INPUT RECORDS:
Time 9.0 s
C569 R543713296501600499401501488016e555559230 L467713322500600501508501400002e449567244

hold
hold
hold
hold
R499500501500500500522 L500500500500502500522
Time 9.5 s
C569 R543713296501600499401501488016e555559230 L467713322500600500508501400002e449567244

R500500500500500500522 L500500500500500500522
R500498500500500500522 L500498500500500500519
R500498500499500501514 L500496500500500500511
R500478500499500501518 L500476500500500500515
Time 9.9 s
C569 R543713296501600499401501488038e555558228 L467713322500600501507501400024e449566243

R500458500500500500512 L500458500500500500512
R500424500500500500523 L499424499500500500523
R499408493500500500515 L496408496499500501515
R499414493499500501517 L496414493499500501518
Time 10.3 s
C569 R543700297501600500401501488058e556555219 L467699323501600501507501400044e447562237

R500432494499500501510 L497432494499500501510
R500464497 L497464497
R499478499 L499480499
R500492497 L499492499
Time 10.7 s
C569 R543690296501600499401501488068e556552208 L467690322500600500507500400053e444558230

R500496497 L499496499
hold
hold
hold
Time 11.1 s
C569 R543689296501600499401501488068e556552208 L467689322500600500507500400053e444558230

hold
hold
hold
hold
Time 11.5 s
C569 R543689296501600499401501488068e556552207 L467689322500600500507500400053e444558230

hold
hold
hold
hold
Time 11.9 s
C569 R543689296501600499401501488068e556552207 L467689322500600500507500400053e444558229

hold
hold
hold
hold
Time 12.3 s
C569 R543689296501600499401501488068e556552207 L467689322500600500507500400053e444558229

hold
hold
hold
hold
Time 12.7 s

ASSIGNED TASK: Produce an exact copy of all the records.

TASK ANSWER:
Time 9.0 s
C569 R543713296501600499401501488016e555559230 L467713322500600501508501400002e449567244

hold
hold
hold
hold
R499500501500500500522 L500500500500502500522
Time 9.5 s
C569 R543713296501600499401501488016e555559230 L467713322500600500508501400002e449567244

R500500500500500500522 L500500500500500500522
R500498500500500500522 L500498500500500500519
R500498500499500501514 L500496500500500500511
R500478500499500501518 L500476500500500500515
Time 9.9 s
C569 R543713296501600499401501488038e555558228 L467713322500600501507501400024e449566243

R500458500500500500512 L500458500500500500512
R500424500500500500523 L499424499500500500523
R499408493500500500515 L496408496499500501515
R499414493499500501517 L496414493499500501518
Time 10.3 s
C569 R543700297501600500401501488058e556555219 L467699323501600501507501400044e447562237

R500432494499500501510 L497432494499500501510
R500464497 L497464497
R499478499 L499480499
R500492497 L499492499
Time 10.7 s
C569 R543690296501600499401501488068e556552208 L467690322500600500507500400053e444558230

R500496497 L499496499
hold
hold
hold
Time 11.1 s
C569 R543689296501600499401501488068e556552208 L467689322500600500507500400053e444558230

hold
hold
hold
hold
Time 11.5 s
C569 R543689296501600499401501488068e556552207 L467689322500600500507500400053e444558230

hold
hold
hold
hold
Time 11.9 s
C569 R543689296501600499401501488068e556552207 L467689322500600500507500400053e444558229

hold
hold
hold
hold
Time 12.3 s
C569 R543689296501600499401501488068e556552207 L467689322500600500507500400053e444558229

hold
hold
hold
hold
Time 12.7 s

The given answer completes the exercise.